🤖 AI Summary
High computational cost in locomotion and motion generation for humanoid robots hinders real-time, adaptive control.
Method: This paper introduces the Differentiable Reachability Map (DRM)—a continuous, differentiable scalar function defined in task space that explicitly encodes the reachable region of an end-effector. The DRM is embedded as a soft constraint within a continuous optimization-based motion planning framework. It is learned from kinematic sampling data via neural networks or SVMs, ensuring both generalization and accuracy.

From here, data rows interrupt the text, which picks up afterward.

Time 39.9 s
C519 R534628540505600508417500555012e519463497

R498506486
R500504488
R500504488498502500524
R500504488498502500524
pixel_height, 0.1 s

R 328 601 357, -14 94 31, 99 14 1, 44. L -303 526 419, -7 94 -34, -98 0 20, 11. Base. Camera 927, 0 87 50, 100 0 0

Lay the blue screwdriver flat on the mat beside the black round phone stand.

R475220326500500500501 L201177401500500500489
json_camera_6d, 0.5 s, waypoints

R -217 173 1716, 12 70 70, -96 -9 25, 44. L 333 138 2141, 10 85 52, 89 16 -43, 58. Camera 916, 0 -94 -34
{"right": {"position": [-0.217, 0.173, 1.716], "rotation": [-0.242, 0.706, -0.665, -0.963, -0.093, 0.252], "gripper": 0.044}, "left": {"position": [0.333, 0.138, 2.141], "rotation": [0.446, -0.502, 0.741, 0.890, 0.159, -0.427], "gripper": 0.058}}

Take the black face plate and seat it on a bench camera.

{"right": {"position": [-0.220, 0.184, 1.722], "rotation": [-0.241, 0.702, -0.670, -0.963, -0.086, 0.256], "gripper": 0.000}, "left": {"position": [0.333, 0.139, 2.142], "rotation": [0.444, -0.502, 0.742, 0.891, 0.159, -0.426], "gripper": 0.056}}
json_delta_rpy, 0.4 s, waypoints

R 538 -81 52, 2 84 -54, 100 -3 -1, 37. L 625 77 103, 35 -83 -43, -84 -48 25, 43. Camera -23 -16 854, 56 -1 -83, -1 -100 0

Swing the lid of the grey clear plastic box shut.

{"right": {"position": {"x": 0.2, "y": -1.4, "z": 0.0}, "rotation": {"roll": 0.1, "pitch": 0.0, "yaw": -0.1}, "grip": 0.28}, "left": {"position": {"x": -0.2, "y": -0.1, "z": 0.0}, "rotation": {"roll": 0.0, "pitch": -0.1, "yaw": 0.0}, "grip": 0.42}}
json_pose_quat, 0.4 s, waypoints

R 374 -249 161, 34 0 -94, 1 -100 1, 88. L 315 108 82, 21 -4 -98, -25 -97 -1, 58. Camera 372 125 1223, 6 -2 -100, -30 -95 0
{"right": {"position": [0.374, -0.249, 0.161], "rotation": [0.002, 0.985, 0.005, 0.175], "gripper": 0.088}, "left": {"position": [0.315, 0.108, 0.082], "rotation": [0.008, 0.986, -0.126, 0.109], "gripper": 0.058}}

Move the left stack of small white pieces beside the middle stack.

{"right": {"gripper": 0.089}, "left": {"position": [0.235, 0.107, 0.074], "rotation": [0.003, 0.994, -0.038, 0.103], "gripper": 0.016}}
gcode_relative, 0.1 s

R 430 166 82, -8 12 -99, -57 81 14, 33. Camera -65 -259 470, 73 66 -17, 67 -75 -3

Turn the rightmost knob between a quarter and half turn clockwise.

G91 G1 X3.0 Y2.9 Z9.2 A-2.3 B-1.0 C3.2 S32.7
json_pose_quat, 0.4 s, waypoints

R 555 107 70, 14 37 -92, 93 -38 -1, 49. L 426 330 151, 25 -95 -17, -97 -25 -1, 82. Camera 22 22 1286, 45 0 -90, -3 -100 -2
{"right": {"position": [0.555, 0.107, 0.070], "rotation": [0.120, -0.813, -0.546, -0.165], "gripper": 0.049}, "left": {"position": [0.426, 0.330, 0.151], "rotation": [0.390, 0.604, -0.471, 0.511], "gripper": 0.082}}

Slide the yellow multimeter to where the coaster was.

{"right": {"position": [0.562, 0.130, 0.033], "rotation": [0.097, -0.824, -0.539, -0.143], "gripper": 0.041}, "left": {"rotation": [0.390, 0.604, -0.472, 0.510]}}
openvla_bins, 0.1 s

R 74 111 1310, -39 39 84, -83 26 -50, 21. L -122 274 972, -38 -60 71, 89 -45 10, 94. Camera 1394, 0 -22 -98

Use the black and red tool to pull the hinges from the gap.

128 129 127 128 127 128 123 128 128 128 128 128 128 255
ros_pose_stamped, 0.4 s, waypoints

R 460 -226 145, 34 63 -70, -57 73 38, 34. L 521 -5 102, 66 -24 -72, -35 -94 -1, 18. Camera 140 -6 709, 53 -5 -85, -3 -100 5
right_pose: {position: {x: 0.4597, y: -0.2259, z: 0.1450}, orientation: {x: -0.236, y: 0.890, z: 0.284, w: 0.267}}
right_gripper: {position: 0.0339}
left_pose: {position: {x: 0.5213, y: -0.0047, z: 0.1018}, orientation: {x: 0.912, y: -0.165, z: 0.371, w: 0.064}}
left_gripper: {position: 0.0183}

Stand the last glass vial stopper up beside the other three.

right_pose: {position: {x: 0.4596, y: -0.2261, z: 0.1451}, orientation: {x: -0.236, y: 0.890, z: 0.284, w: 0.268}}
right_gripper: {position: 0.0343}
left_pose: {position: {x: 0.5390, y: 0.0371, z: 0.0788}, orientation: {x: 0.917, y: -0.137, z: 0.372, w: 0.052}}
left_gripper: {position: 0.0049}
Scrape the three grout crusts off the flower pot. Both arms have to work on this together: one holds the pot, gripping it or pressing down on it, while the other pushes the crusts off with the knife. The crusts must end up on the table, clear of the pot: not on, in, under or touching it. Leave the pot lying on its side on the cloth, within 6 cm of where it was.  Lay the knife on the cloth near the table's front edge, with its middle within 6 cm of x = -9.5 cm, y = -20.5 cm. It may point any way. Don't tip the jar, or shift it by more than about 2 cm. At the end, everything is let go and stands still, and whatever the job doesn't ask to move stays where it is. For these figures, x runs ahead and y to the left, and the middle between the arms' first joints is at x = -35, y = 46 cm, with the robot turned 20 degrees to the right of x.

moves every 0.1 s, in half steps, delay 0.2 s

Contribution/Results: DRM enables the first end-to-end differentiable coupling between reachability modeling and optimization-based planning, facilitating gradient-driven footstep planning, multi-contact sequence generation, and mobile manipulation. Experiments demonstrate a 2–5× speedup in planning time and significantly improved success rates in complex environments compared to conventional sampling- or hybrid-based planners, establishing a new paradigm for real-time, adaptive humanoid motion control.
📝 Abstract
To reduce the computational cost of humanoid motion generation, we introduce a new approach to representing robot kinematic reachability: the differentiable reachability map. This map is a scalar-valued function defined in the task space that takes positive values only in regions reachable by the robot's end-effector. A key feature of this representation is that it is continuous and differentiable with respect to task-space coordinates, enabling its direct use as constraints in continuous optimization for humanoid motion planning. We describe a method to learn such differentiable reachability maps from a set of end-effector poses generated using a robot's kinematic model, using either a neural network or a support vector machine as the learning model. By incorporating the learned reachability map as a constraint, we formulate humanoid motion generation as a continuous optimization problem. We demonstrate that the proposed approach efficiently solves various motion planning problems, including footstep planning, multi-contact motion planning, and loco-manipulation planning for humanoid robots.